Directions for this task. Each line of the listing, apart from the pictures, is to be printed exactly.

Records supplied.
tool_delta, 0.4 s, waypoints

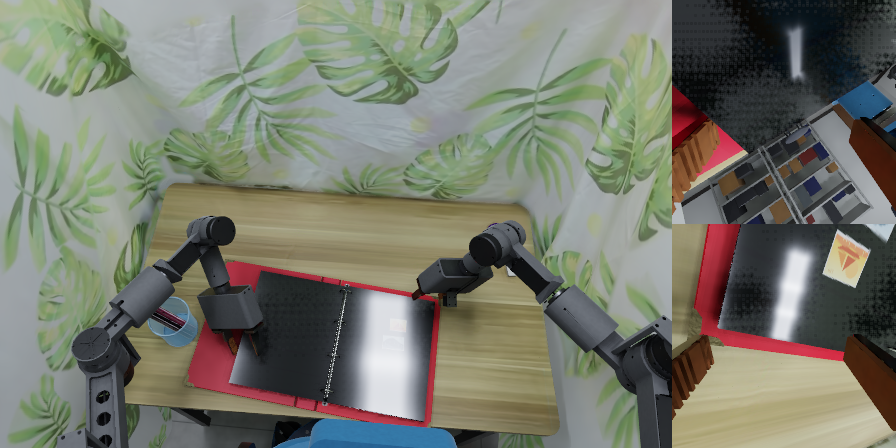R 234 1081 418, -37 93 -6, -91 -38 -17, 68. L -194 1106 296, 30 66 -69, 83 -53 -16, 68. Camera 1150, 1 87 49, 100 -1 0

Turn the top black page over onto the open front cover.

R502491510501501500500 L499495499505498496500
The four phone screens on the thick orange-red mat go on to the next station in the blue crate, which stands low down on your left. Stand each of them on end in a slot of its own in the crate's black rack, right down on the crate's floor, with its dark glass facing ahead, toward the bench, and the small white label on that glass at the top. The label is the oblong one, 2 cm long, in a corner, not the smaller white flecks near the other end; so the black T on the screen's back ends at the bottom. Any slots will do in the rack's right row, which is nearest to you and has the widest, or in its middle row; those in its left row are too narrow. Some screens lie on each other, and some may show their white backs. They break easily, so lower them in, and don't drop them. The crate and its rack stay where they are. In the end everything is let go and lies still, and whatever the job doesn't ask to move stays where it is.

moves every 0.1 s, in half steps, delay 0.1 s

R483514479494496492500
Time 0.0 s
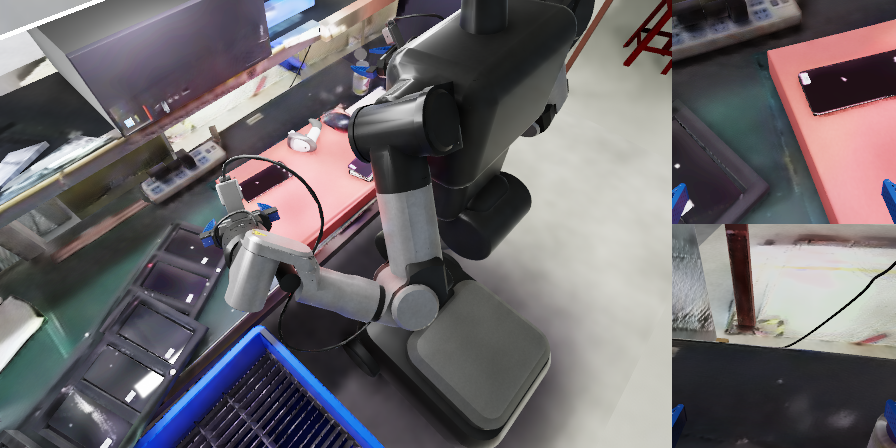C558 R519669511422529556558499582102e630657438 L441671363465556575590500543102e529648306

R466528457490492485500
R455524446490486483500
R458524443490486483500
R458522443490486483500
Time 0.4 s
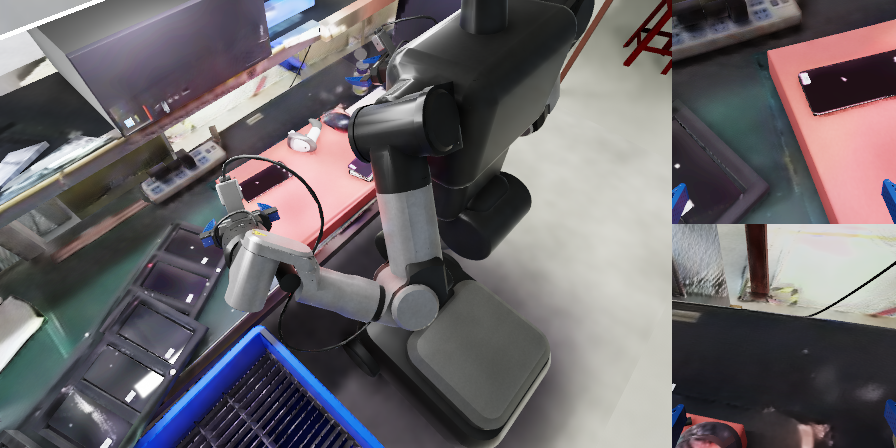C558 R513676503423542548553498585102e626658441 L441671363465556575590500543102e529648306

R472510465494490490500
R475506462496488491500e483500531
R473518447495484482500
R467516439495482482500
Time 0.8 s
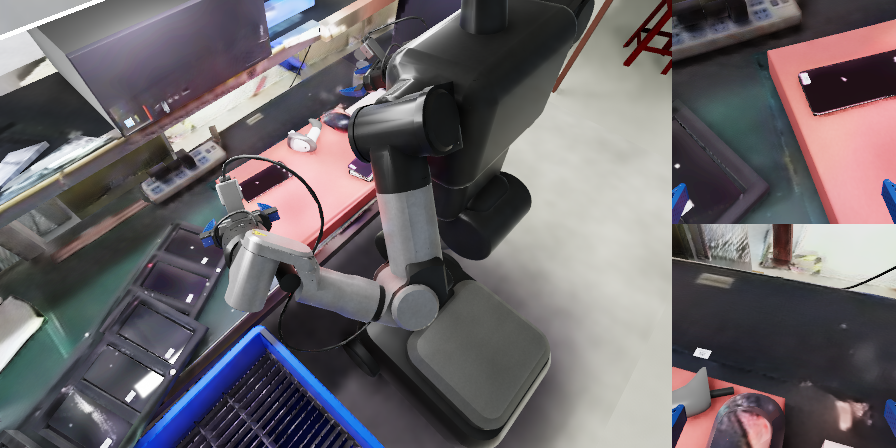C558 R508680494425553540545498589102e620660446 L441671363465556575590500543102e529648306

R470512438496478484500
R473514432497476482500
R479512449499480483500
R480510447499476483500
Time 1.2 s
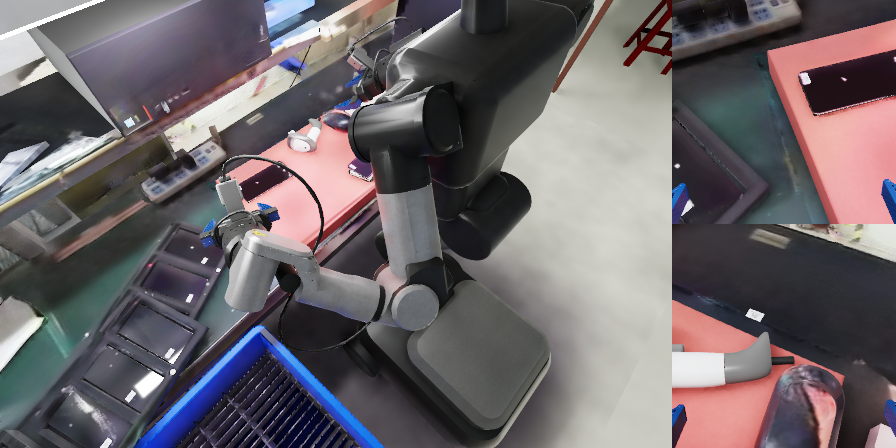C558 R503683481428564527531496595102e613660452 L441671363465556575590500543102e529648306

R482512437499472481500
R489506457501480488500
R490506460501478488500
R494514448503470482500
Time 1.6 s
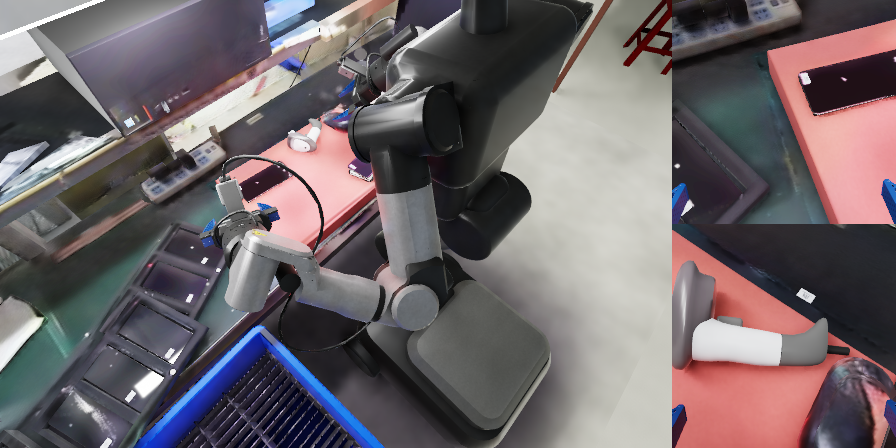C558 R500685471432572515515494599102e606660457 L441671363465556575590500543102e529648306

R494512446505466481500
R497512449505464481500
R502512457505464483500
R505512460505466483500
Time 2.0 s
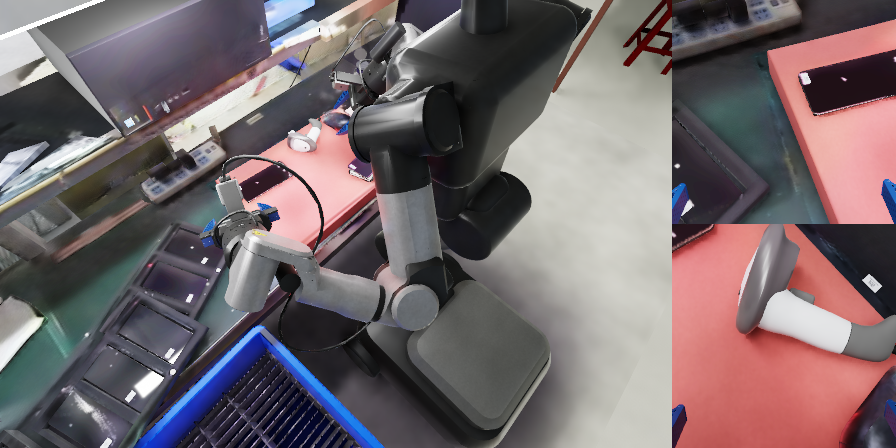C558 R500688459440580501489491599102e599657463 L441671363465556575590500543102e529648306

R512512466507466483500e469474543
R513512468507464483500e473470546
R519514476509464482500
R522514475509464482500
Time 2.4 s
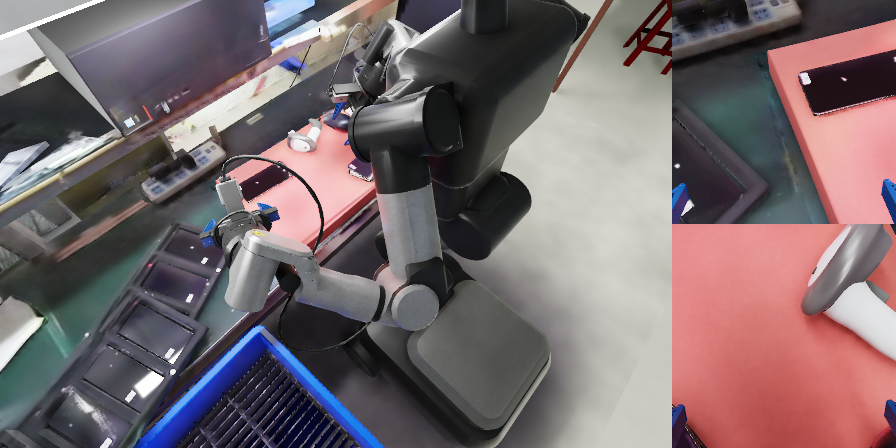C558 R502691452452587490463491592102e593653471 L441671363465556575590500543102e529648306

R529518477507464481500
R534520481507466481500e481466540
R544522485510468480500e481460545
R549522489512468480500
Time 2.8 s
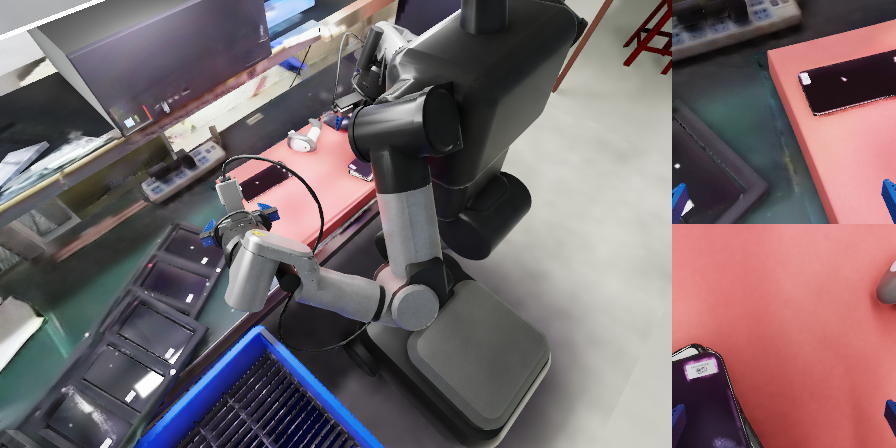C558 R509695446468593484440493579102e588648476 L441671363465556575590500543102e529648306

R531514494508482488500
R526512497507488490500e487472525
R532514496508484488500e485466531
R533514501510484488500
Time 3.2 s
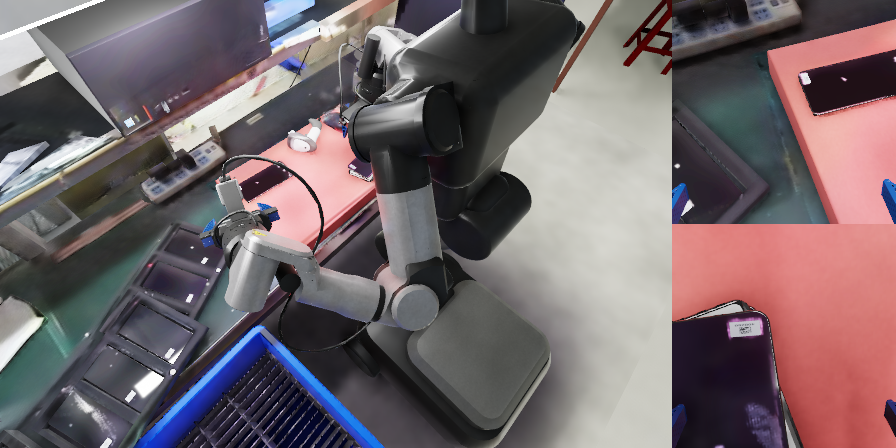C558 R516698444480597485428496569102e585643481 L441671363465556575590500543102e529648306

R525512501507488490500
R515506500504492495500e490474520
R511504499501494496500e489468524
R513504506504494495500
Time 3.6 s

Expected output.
tool_delta, 0.4 s, waypoints

R 234 1081 418, -37 93 -6, -91 -38 -17, 68. L -194 1106 296, 30 66 -69, 83 -53 -16, 68. Camera 1150, 1 87 49, 100 -1 0

Turn the top black page over onto the open front cover.

R502491510501501500500 L499495499505498496500
The four phone screens on the thick orange-red mat go on to the next station in the blue crate, which stands low down on your left. Stand each of them on end in a slot of its own in the crate's black rack, right down on the crate's floor, with its dark glass facing ahead, toward the bench, and the small white label on that glass at the top. The label is the oblong one, 2 cm long, in a corner, not the smaller white flecks near the other end; so the black T on the screen's back ends at the bottom. Any slots will do in the rack's right row, which is nearest to you and has the widest, or in its middle row; those in its left row are too narrow. Some screens lie on each other, and some may show their white backs. They break easily, so lower them in, and don't drop them. The crate and its rack stay where they are. In the end everything is let go and lies still, and whatever the job doesn't ask to move stays where it is.

moves every 0.1 s, in half steps, delay 0.1 s

R483514479494496492500
Time 0.0 s
C558 R519669511422529556558499582102e630657438 L441671363465556575590500543102e529648306

R466528457490492485500
R455524446490486483500
R458524443490486483500
R458522443490486483500
Time 0.4 s
C558 R513676503423542548553498585102e626658441 L441671363465556575590500543102e529648306

R472510465494490490500
R475506462496488491500e483500531
R473518447495484482500
R467516439495482482500
Time 0.8 s
C558 R508680494425553540545498589102e620660446 L441671363465556575590500543102e529648306

R470512438496478484500
R473514432497476482500
R479512449499480483500
R480510447499476483500
Time 1.2 s
C558 R503683481428564527531496595102e613660452 L441671363465556575590500543102e529648306

R482512437499472481500
R489506457501480488500
R490506460501478488500
R494514448503470482500
Time 1.6 s
C558 R500685471432572515515494599102e606660457 L441671363465556575590500543102e529648306

R494512446505466481500
R497512449505464481500
R502512457505464483500
R505512460505466483500
Time 2.0 s
C558 R500688459440580501489491599102e599657463 L441671363465556575590500543102e529648306

R512512466507466483500e469474543
R513512468507464483500e473470546
R519514476509464482500
R522514475509464482500
Time 2.4 s
C558 R502691452452587490463491592102e593653471 L441671363465556575590500543102e529648306

R529518477507464481500
R534520481507466481500e481466540
R544522485510468480500e481460545
R549522489512468480500
Time 2.8 s
C558 R509695446468593484440493579102e588648476 L441671363465556575590500543102e529648306

R531514494508482488500
R526512497507488490500e487472525
R532514496508484488500e485466531
R533514501510484488500
Time 3.2 s
C558 R516698444480597485428496569102e585643481 L441671363465556575590500543102e529648306

R525512501507488490500
R515506500504492495500e490474520
R511504499501494496500e489468524
R513504506504494495500
Time 3.6 s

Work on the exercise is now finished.